そうした法律の中には、財産管理者の人選に男性を優先するもの(男性の方が金とビジネスの管理にたけているという理由)や、妻を亡くした男性の遺族年金受給を認めないもの(妻の稼ぎは副次的である場合が多いという理由)、ビールの購入可能年齢を女性は18歳、男性は21歳としていたオクラホマ州の法律(節度ある女性は18歳で飲酒しても問題を起こさないが、若い男性は飲酒すると危険な振る舞いをするかもしれないという理由)が含まれる。

ギンズバーグのアプローチは、性別に関する固定概念や異なる待遇が男性側に悪影響を与えていることを指摘するという、したたかで独創的なものだった。

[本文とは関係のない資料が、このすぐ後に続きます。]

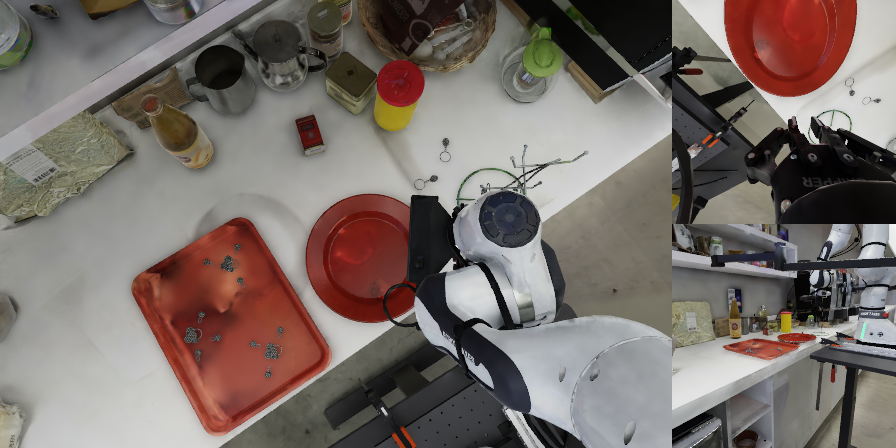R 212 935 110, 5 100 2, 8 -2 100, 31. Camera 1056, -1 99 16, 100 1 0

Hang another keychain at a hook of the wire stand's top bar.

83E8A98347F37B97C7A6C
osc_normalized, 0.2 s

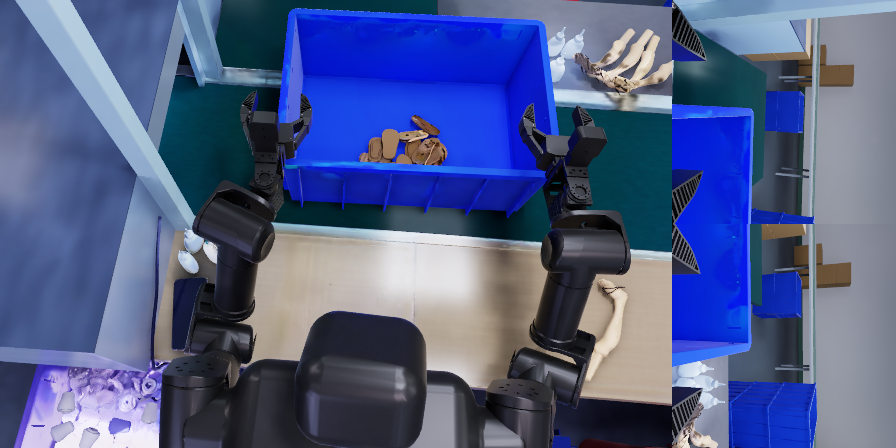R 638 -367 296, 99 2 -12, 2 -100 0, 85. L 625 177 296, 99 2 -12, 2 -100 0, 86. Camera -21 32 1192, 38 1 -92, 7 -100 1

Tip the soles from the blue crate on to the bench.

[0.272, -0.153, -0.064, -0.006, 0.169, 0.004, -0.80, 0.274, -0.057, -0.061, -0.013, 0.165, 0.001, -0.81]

ビールの購入年齢に関する裁判の原告は21歳未満の男子学生で、ギンズバーグは最高裁の男性判事9人がこうした男性差別を理解し、共感できるだろうと考えた。

この戦略は奏功し、最高裁判事らは7対2で、オクラホマの法律は違憲だと判断。さらに重要な成果として、この判決が先例となり、性別に基づいた区別に関するその後の司法判断が厳格化した。つまりこの判決は、女性の権利向上にもつながったのだ。